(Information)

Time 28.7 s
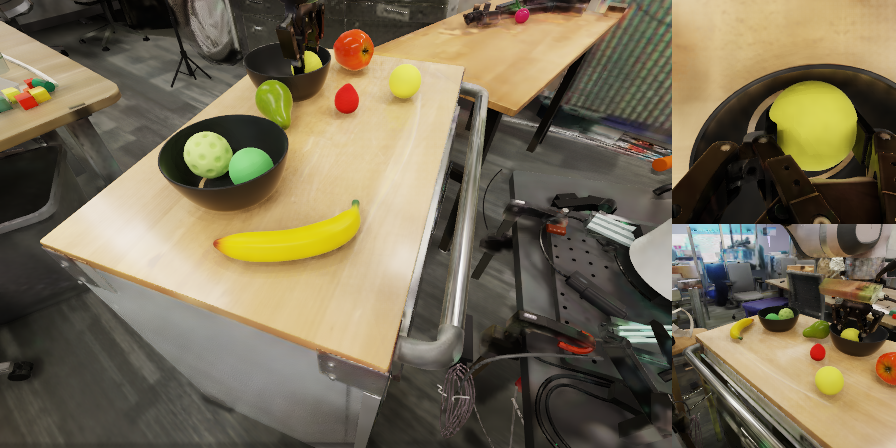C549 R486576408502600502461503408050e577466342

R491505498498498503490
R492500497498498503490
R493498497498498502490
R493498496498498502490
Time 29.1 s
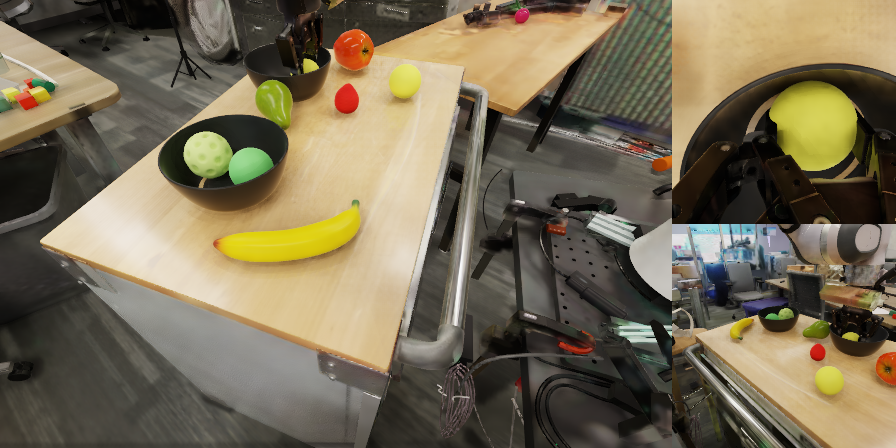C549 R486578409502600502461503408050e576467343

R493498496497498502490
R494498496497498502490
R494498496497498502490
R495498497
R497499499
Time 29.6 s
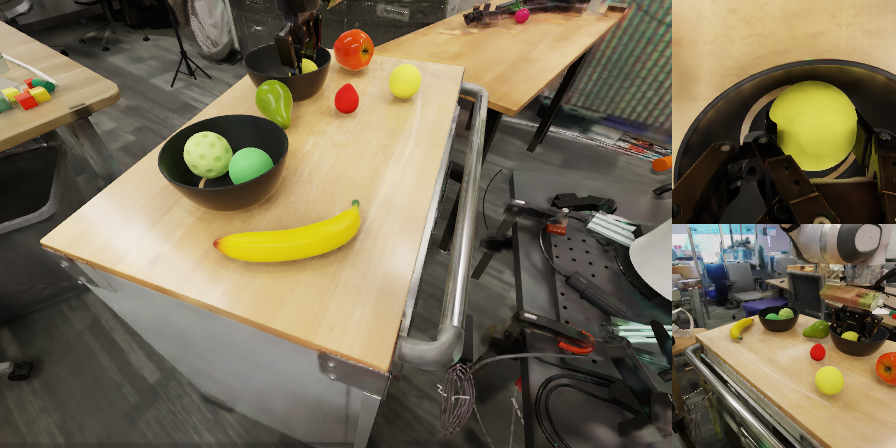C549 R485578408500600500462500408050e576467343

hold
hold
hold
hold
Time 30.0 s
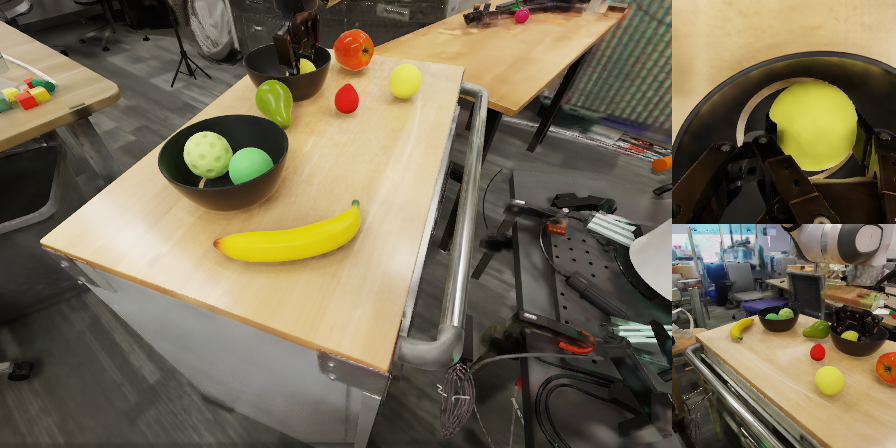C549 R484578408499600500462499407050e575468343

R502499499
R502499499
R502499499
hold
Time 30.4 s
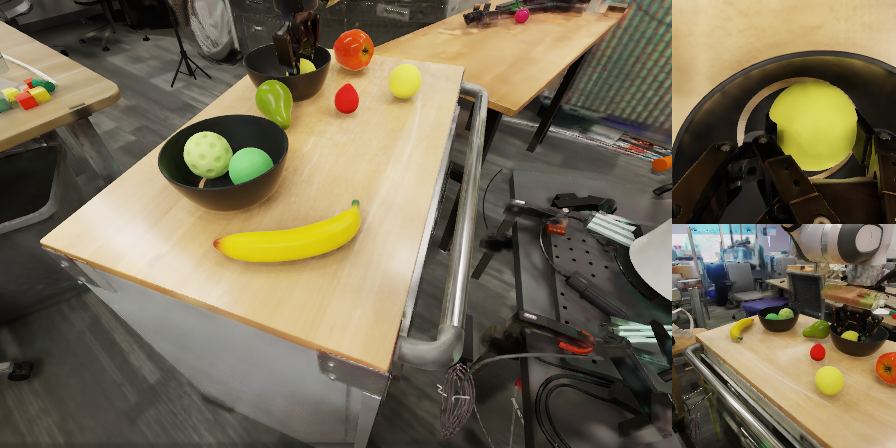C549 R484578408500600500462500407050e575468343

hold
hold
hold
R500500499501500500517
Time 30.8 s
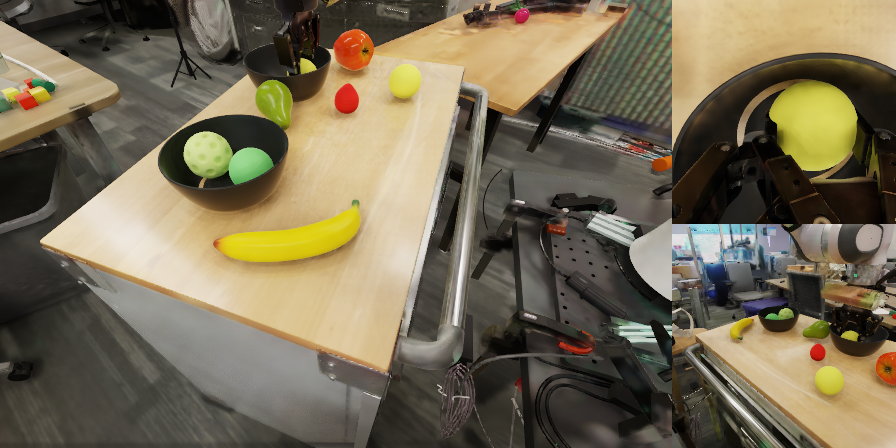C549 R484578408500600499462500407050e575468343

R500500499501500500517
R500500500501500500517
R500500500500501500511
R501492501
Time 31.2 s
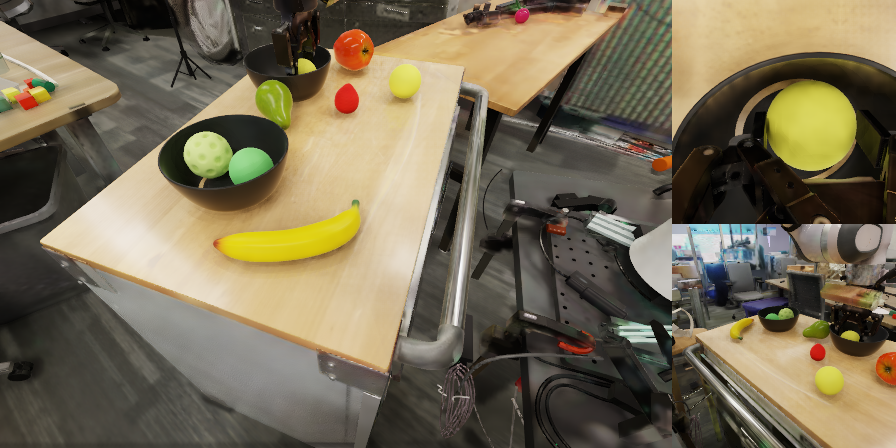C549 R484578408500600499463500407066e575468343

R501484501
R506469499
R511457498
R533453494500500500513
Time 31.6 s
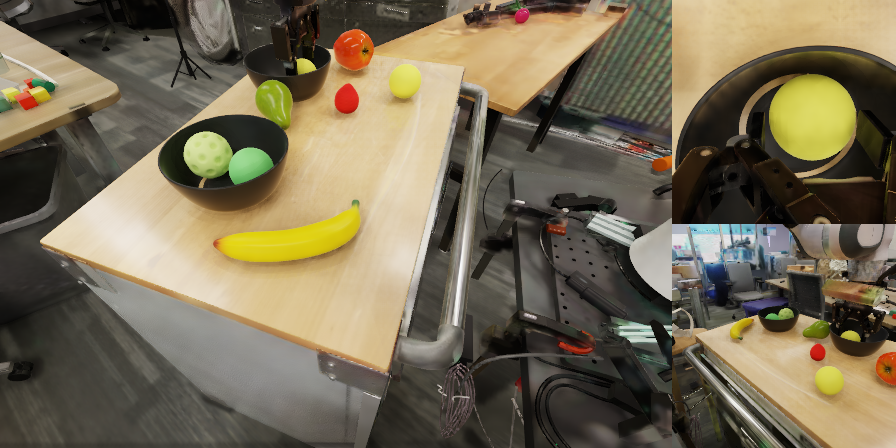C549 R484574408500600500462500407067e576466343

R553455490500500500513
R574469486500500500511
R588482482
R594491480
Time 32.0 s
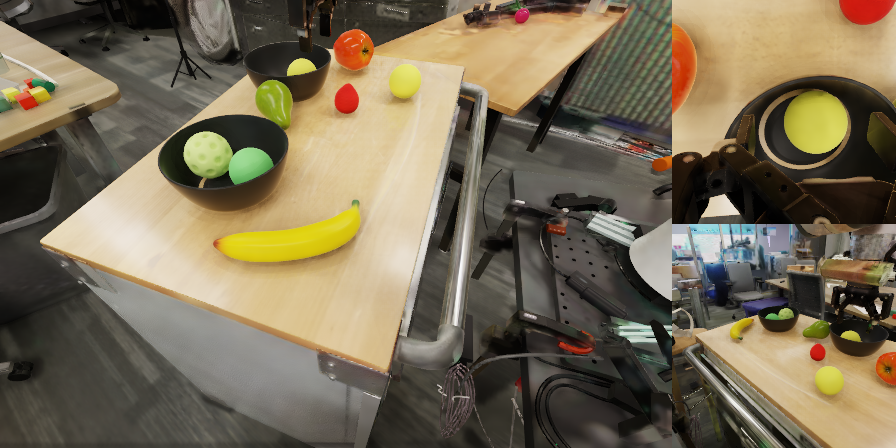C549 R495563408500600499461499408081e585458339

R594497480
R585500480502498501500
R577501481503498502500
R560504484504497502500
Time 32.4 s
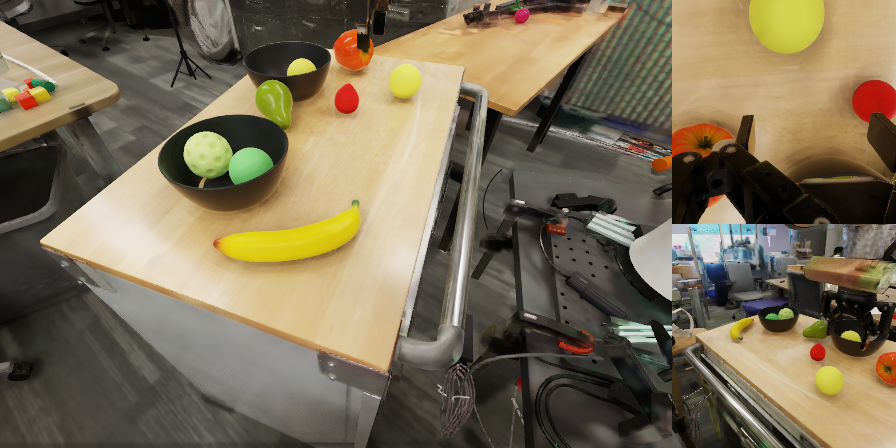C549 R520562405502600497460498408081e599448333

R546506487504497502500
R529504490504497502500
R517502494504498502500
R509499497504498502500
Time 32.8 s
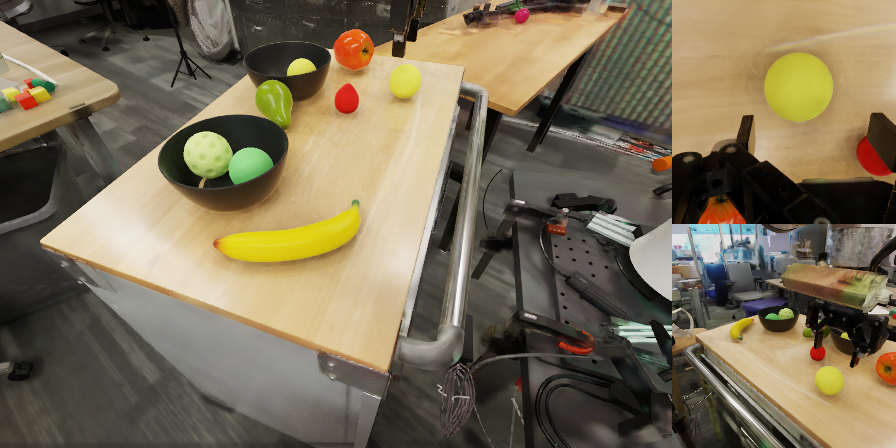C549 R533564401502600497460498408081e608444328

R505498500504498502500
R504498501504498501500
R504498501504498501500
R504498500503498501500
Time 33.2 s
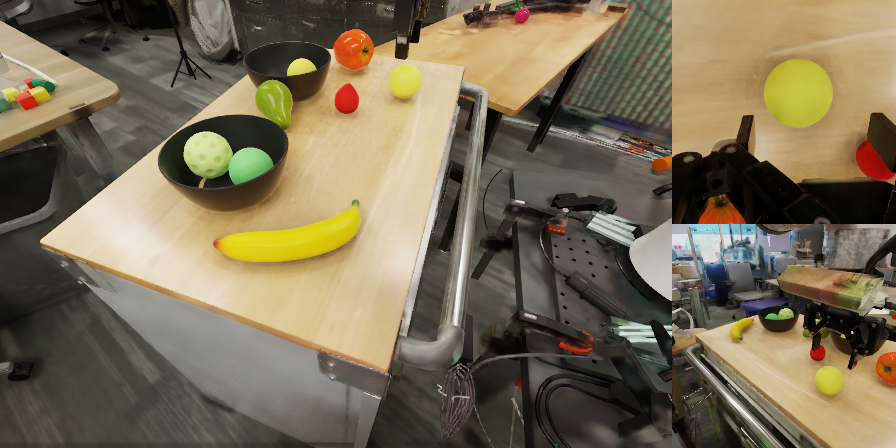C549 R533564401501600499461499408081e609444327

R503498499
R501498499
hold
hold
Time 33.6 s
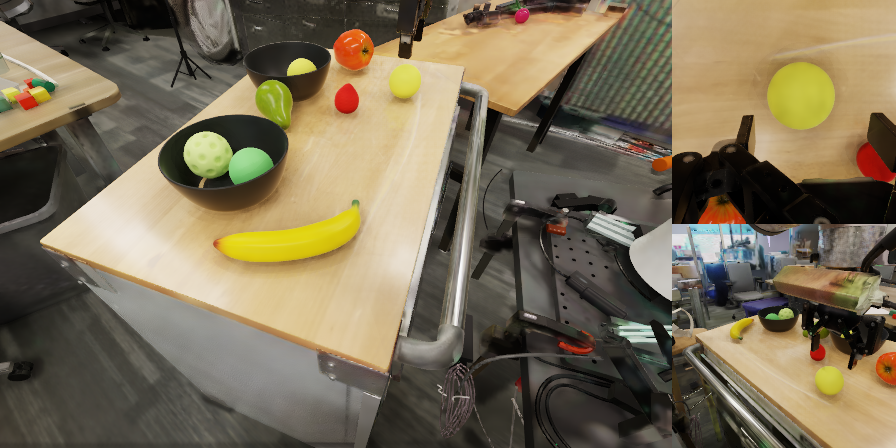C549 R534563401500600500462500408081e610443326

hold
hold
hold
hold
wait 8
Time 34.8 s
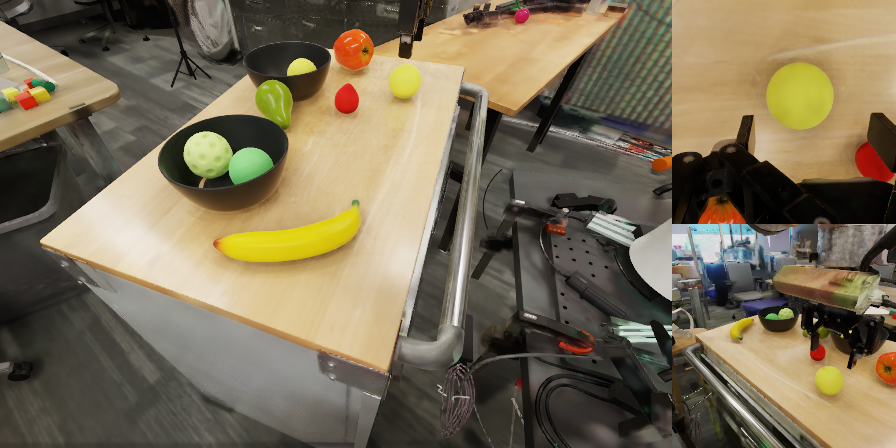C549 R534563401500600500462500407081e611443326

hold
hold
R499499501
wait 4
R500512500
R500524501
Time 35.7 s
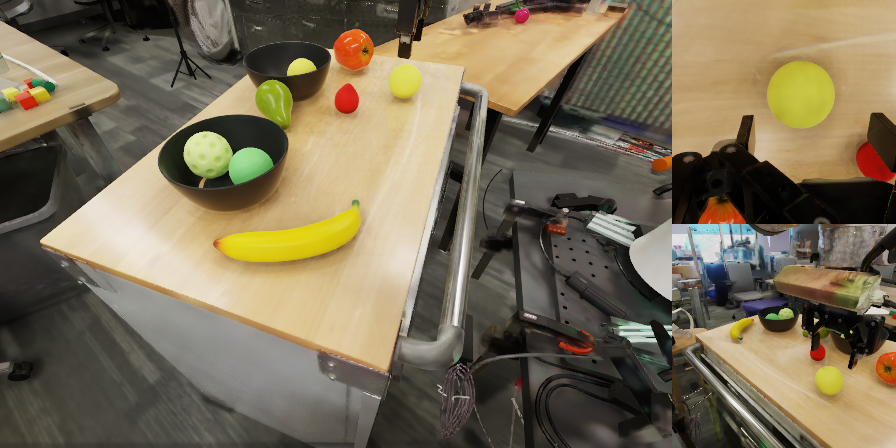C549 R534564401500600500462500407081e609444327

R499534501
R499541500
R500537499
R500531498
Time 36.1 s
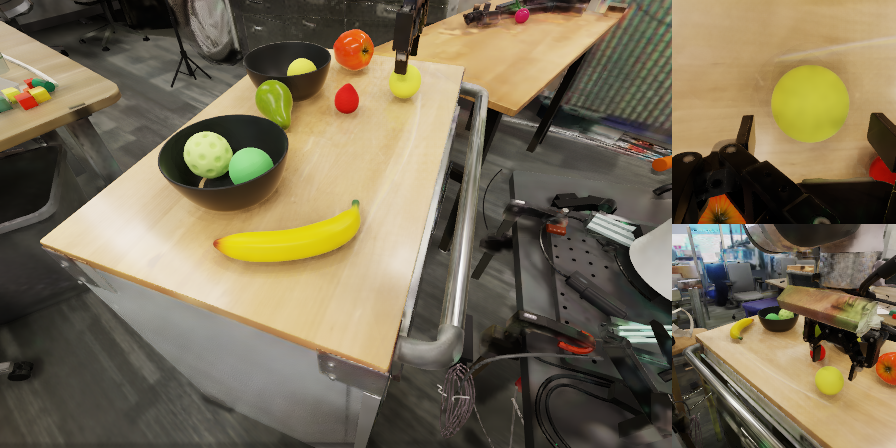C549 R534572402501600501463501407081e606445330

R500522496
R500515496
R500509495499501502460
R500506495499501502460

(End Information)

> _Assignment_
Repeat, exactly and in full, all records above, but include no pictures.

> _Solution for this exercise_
Time 28.7 s
C549 R486576408502600502461503408050e577466342

R491505498498498503490
R492500497498498503490
R493498497498498502490
R493498496498498502490
Time 29.1 s
C549 R486578409502600502461503408050e576467343

R493498496497498502490
R494498496497498502490
R494498496497498502490
R495498497
R497499499
Time 29.6 s
C549 R485578408500600500462500408050e576467343

hold
hold
hold
hold
Time 30.0 s
C549 R484578408499600500462499407050e575468343

R502499499
R502499499
R502499499
hold
Time 30.4 s
C549 R484578408500600500462500407050e575468343

hold
hold
hold
R500500499501500500517
Time 30.8 s
C549 R484578408500600499462500407050e575468343

R500500499501500500517
R500500500501500500517
R500500500500501500511
R501492501
Time 31.2 s
C549 R484578408500600499463500407066e575468343

R501484501
R506469499
R511457498
R533453494500500500513
Time 31.6 s
C549 R484574408500600500462500407067e576466343

R553455490500500500513
R574469486500500500511
R588482482
R594491480
Time 32.0 s
C549 R495563408500600499461499408081e585458339

R594497480
R585500480502498501500
R577501481503498502500
R560504484504497502500
Time 32.4 s
C549 R520562405502600497460498408081e599448333

R546506487504497502500
R529504490504497502500
R517502494504498502500
R509499497504498502500
Time 32.8 s
C549 R533564401502600497460498408081e608444328

R505498500504498502500
R504498501504498501500
R504498501504498501500
R504498500503498501500
Time 33.2 s
C549 R533564401501600499461499408081e609444327

R503498499
R501498499
hold
hold
Time 33.6 s
C549 R534563401500600500462500408081e610443326

hold
hold
hold
hold
wait 8
Time 34.8 s
C549 R534563401500600500462500407081e611443326

hold
hold
R499499501
wait 4
R500512500
R500524501
Time 35.7 s
C549 R534564401500600500462500407081e609444327

R499534501
R499541500
R500537499
R500531498
Time 36.1 s
C549 R534572402501600501463501407081e606445330

R500522496
R500515496
R500509495499501502460
R500506495499501502460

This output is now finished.